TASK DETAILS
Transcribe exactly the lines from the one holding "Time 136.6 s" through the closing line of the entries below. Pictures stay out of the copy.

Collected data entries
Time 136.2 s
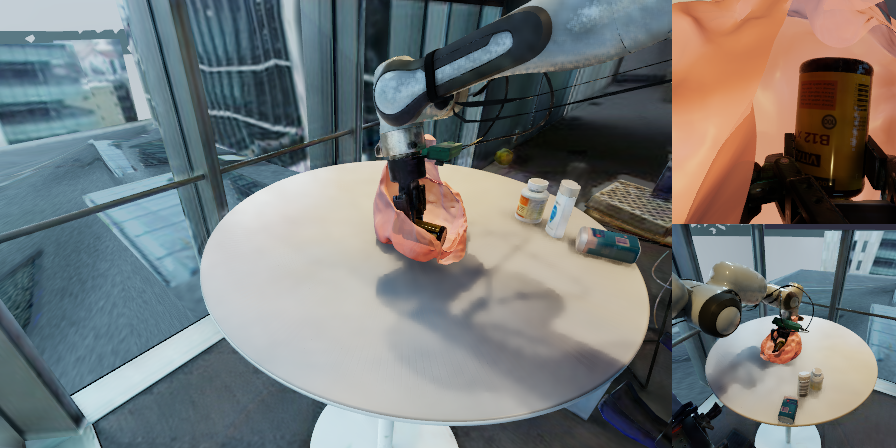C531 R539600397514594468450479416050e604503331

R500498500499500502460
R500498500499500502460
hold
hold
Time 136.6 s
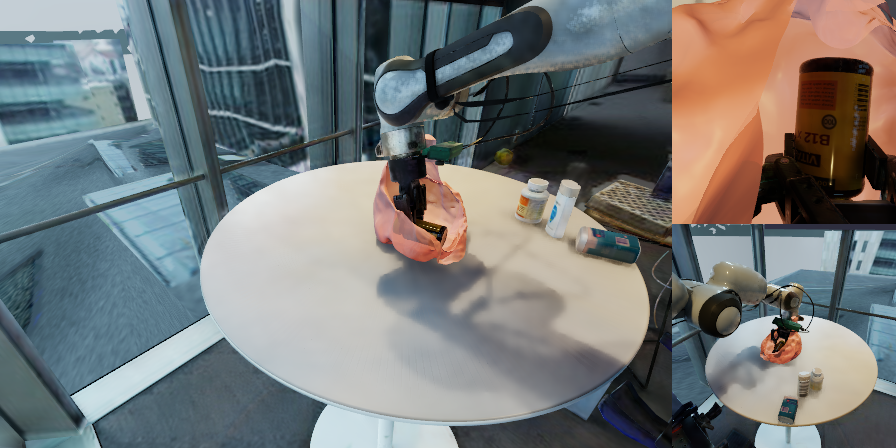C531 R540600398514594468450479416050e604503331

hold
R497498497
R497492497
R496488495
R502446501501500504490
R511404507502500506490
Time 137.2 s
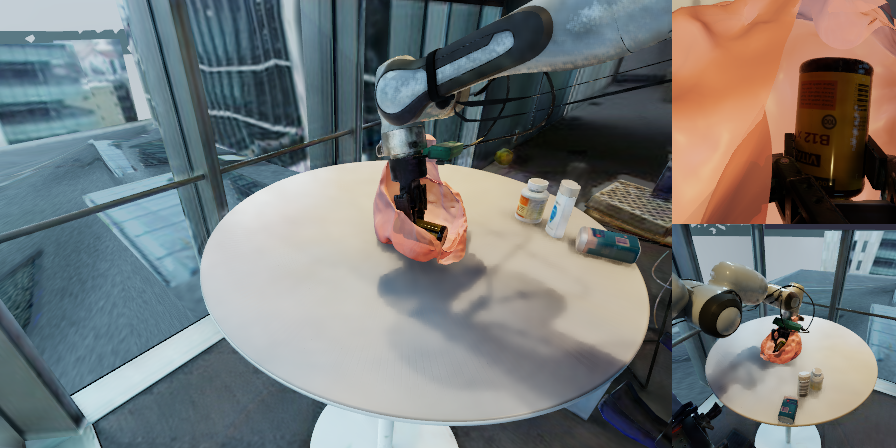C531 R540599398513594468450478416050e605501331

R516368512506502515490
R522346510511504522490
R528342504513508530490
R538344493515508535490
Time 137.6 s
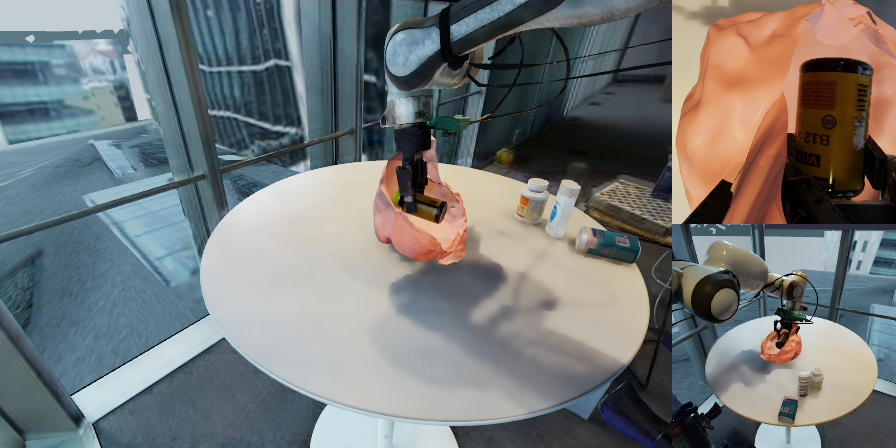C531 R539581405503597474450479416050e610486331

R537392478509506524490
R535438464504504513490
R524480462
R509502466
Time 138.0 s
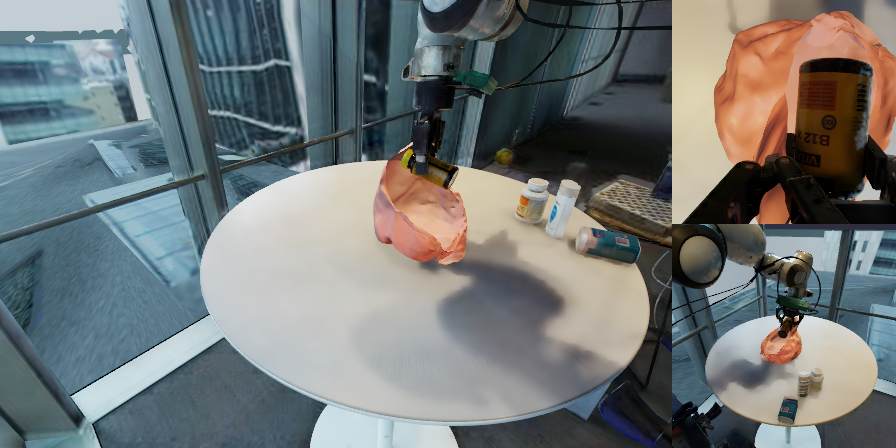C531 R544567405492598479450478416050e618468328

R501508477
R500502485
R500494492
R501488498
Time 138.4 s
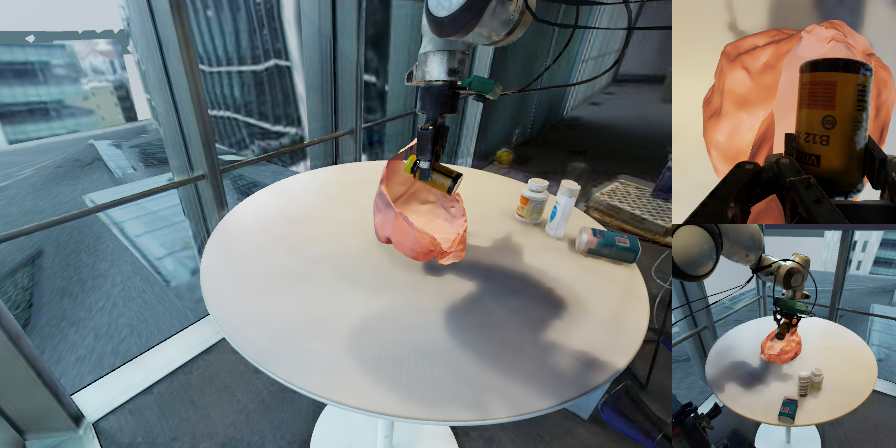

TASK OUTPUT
Time 136.6 s
C531 R540600398514594468450479416050e604503331

hold
R497498497
R497492497
R496488495
R502446501501500504490
R511404507502500506490
Time 137.2 s
C531 R540599398513594468450478416050e605501331

R516368512506502515490
R522346510511504522490
R528342504513508530490
R538344493515508535490
Time 137.6 s
C531 R539581405503597474450479416050e610486331

R537392478509506524490
R535438464504504513490
R524480462
R509502466
Time 138.0 s
C531 R544567405492598479450478416050e618468328

R501508477
R500502485
R500494492
R501488498
Time 138.4 s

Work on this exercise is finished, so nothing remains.